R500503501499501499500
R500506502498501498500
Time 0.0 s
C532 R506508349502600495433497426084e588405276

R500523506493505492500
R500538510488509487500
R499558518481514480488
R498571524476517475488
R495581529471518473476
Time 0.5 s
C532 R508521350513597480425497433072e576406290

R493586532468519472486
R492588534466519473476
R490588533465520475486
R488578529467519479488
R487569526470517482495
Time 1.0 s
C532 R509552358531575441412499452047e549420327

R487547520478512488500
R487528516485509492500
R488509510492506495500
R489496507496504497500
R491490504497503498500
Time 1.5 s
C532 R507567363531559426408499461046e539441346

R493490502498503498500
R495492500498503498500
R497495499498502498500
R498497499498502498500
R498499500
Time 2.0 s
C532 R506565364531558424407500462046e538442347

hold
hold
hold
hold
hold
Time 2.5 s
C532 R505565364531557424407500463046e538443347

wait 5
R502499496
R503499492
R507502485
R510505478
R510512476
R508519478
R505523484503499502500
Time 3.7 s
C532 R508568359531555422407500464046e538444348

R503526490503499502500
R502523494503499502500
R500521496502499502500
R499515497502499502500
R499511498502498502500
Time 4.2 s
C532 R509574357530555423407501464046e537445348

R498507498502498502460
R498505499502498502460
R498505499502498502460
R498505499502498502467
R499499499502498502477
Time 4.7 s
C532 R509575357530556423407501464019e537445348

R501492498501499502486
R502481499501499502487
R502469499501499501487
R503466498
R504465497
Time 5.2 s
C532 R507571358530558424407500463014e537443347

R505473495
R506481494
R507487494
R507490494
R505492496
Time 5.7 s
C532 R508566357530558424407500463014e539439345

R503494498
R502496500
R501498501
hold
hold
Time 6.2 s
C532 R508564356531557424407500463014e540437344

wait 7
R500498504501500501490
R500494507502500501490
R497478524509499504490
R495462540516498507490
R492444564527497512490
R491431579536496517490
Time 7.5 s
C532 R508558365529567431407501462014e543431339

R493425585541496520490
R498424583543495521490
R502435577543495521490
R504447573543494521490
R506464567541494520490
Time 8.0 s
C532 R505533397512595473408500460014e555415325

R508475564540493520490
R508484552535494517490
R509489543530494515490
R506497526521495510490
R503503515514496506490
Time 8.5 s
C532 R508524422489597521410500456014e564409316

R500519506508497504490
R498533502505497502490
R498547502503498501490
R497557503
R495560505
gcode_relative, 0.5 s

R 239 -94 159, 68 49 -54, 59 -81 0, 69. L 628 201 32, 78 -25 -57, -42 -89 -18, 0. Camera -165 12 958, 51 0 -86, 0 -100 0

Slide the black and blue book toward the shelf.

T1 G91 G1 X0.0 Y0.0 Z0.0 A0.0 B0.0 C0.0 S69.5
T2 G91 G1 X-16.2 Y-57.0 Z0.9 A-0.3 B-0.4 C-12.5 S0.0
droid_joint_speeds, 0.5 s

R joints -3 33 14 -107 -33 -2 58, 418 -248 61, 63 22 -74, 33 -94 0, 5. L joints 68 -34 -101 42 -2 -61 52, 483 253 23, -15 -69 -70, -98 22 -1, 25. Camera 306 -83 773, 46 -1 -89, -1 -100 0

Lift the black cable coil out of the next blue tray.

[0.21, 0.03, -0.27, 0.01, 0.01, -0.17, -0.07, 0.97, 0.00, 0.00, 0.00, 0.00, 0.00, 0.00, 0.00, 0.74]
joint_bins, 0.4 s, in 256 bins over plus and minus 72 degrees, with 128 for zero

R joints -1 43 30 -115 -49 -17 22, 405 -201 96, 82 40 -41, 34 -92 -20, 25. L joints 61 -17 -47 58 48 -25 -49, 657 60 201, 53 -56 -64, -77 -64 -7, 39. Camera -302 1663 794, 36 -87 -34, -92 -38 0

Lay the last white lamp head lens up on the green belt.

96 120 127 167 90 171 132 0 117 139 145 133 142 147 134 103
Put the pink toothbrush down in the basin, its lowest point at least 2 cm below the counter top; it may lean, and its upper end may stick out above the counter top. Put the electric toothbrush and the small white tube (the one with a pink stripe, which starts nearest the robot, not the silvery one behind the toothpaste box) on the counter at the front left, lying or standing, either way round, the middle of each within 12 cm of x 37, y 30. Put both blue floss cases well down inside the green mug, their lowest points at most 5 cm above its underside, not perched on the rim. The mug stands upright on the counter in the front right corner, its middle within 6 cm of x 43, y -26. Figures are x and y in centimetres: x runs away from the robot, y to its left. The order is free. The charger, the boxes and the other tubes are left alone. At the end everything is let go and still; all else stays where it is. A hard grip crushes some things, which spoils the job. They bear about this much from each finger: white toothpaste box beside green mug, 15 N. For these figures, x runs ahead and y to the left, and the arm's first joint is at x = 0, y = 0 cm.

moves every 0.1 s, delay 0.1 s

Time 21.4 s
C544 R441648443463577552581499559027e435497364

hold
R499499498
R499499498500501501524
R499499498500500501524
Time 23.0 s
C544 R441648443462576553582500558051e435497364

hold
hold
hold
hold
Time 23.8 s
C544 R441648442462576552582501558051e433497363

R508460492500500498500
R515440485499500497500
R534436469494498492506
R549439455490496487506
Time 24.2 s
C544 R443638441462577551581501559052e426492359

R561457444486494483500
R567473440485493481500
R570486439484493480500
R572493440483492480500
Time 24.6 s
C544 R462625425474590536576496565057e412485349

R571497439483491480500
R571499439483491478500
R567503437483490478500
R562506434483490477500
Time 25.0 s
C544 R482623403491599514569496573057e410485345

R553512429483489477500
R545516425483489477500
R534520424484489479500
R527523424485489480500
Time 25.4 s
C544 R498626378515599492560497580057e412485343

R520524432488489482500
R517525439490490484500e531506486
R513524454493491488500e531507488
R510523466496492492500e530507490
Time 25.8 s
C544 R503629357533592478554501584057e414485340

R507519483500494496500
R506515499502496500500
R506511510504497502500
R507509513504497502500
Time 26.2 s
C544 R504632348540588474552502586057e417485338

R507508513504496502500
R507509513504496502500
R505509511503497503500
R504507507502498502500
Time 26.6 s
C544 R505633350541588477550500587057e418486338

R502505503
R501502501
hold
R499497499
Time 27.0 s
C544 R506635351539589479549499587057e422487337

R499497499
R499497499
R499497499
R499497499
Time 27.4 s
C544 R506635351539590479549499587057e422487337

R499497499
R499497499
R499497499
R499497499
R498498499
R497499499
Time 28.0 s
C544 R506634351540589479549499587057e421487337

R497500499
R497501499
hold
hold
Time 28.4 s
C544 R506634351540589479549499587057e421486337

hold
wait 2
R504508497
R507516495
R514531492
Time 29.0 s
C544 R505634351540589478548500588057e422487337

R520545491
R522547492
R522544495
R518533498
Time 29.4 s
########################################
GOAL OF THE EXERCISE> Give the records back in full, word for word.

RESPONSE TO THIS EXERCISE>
R500503501499501499500
R500506502498501498500
Time 0.0 s
C532 R506508349502600495433497426084e588405276

R500523506493505492500
R500538510488509487500
R499558518481514480488
R498571524476517475488
R495581529471518473476
Time 0.5 s
C532 R508521350513597480425497433072e576406290

R493586532468519472486
R492588534466519473476
R490588533465520475486
R488578529467519479488
R487569526470517482495
Time 1.0 s
C532 R509552358531575441412499452047e549420327

R487547520478512488500
R487528516485509492500
R488509510492506495500
R489496507496504497500
R491490504497503498500
Time 1.5 s
C532 R507567363531559426408499461046e539441346

R493490502498503498500
R495492500498503498500
R497495499498502498500
R498497499498502498500
R498499500
Time 2.0 s
C532 R506565364531558424407500462046e538442347

hold
hold
hold
hold
hold
Time 2.5 s
C532 R505565364531557424407500463046e538443347

wait 5
R502499496
R503499492
R507502485
R510505478
R510512476
R508519478
R505523484503499502500
Time 3.7 s
C532 R508568359531555422407500464046e538444348

R503526490503499502500
R502523494503499502500
R500521496502499502500
R499515497502499502500
R499511498502498502500
Time 4.2 s
C532 R509574357530555423407501464046e537445348

R498507498502498502460
R498505499502498502460
R498505499502498502460
R498505499502498502467
R499499499502498502477
Time 4.7 s
C532 R509575357530556423407501464019e537445348

R501492498501499502486
R502481499501499502487
R502469499501499501487
R503466498
R504465497
Time 5.2 s
C532 R507571358530558424407500463014e537443347

R505473495
R506481494
R507487494
R507490494
R505492496
Time 5.7 s
C532 R508566357530558424407500463014e539439345

R503494498
R502496500
R501498501
hold
hold
Time 6.2 s
C532 R508564356531557424407500463014e540437344

wait 7
R500498504501500501490
R500494507502500501490
R497478524509499504490
R495462540516498507490
R492444564527497512490
R491431579536496517490
Time 7.5 s
C532 R508558365529567431407501462014e543431339

R493425585541496520490
R498424583543495521490
R502435577543495521490
R504447573543494521490
R506464567541494520490
Time 8.0 s
C532 R505533397512595473408500460014e555415325

R508475564540493520490
R508484552535494517490
R509489543530494515490
R506497526521495510490
R503503515514496506490
Time 8.5 s
C532 R508524422489597521410500456014e564409316

R500519506508497504490
R498533502505497502490
R498547502503498501490
R497557503
R495560505
gcode_relative, 0.5 s

R 239 -94 159, 68 49 -54, 59 -81 0, 69. L 628 201 32, 78 -25 -57, -42 -89 -18, 0. Camera -165 12 958, 51 0 -86, 0 -100 0

Slide the black and blue book toward the shelf.

T1 G91 G1 X0.0 Y0.0 Z0.0 A0.0 B0.0 C0.0 S69.5
T2 G91 G1 X-16.2 Y-57.0 Z0.9 A-0.3 B-0.4 C-12.5 S0.0
droid_joint_speeds, 0.5 s

R joints -3 33 14 -107 -33 -2 58, 418 -248 61, 63 22 -74, 33 -94 0, 5. L joints 68 -34 -101 42 -2 -61 52, 483 253 23, -15 -69 -70, -98 22 -1, 25. Camera 306 -83 773, 46 -1 -89, -1 -100 0

Lift the black cable coil out of the next blue tray.

[0.21, 0.03, -0.27, 0.01, 0.01, -0.17, -0.07, 0.97, 0.00, 0.00, 0.00, 0.00, 0.00, 0.00, 0.00, 0.74]
joint_bins, 0.4 s, in 256 bins over plus and minus 72 degrees, with 128 for zero

R joints -1 43 30 -115 -49 -17 22, 405 -201 96, 82 40 -41, 34 -92 -20, 25. L joints 61 -17 -47 58 48 -25 -49, 657 60 201, 53 -56 -64, -77 -64 -7, 39. Camera -302 1663 794, 36 -87 -34, -92 -38 0

Lay the last white lamp head lens up on the green belt.

96 120 127 167 90 171 132 0 117 139 145 133 142 147 134 103
Put the pink toothbrush down in the basin, its lowest point at least 2 cm below the counter top; it may lean, and its upper end may stick out above the counter top. Put the electric toothbrush and the small white tube (the one with a pink stripe, which starts nearest the robot, not the silvery one behind the toothpaste box) on the counter at the front left, lying or standing, either way round, the middle of each within 12 cm of x 37, y 30. Put both blue floss cases well down inside the green mug, their lowest points at most 5 cm above its underside, not perched on the rim. The mug stands upright on the counter in the front right corner, its middle within 6 cm of x 43, y -26. Figures are x and y in centimetres: x runs away from the robot, y to its left. The order is free. The charger, the boxes and the other tubes are left alone. At the end everything is let go and still; all else stays where it is. A hard grip crushes some things, which spoils the job. They bear about this much from each finger: white toothpaste box beside green mug, 15 N. For these figures, x runs ahead and y to the left, and the arm's first joint is at x = 0, y = 0 cm.

moves every 0.1 s, delay 0.1 s

Time 21.4 s
C544 R441648443463577552581499559027e435497364

hold
R499499498
R499499498500501501524
R499499498500500501524
Time 23.0 s
C544 R441648443462576553582500558051e435497364

hold
hold
hold
hold
Time 23.8 s
C544 R441648442462576552582501558051e433497363

R508460492500500498500
R515440485499500497500
R534436469494498492506
R549439455490496487506
Time 24.2 s
C544 R443638441462577551581501559052e426492359

R561457444486494483500
R567473440485493481500
R570486439484493480500
R572493440483492480500
Time 24.6 s
C544 R462625425474590536576496565057e412485349

R571497439483491480500
R571499439483491478500
R567503437483490478500
R562506434483490477500
Time 25.0 s
C544 R482623403491599514569496573057e410485345

R553512429483489477500
R545516425483489477500
R534520424484489479500
R527523424485489480500
Time 25.4 s
C544 R498626378515599492560497580057e412485343

R520524432488489482500
R517525439490490484500e531506486
R513524454493491488500e531507488
R510523466496492492500e530507490
Time 25.8 s
C544 R503629357533592478554501584057e414485340

R507519483500494496500
R506515499502496500500
R506511510504497502500
R507509513504497502500
Time 26.2 s
C544 R504632348540588474552502586057e417485338

R507508513504496502500
R507509513504496502500
R505509511503497503500
R504507507502498502500
Time 26.6 s
C544 R505633350541588477550500587057e418486338

R502505503
R501502501
hold
R499497499
Time 27.0 s
C544 R506635351539589479549499587057e422487337

R499497499
R499497499
R499497499
R499497499
Time 27.4 s
C544 R506635351539590479549499587057e422487337

R499497499
R499497499
R499497499
R499497499
R498498499
R497499499
Time 28.0 s
C544 R506634351540589479549499587057e421487337

R497500499
R497501499
hold
hold
Time 28.4 s
C544 R506634351540589479549499587057e421486337

hold
wait 2
R504508497
R507516495
R514531492
Time 29.0 s
C544 R505634351540589478548500588057e422487337

R520545491
R522547492
R522544495
R518533498
Time 29.4 s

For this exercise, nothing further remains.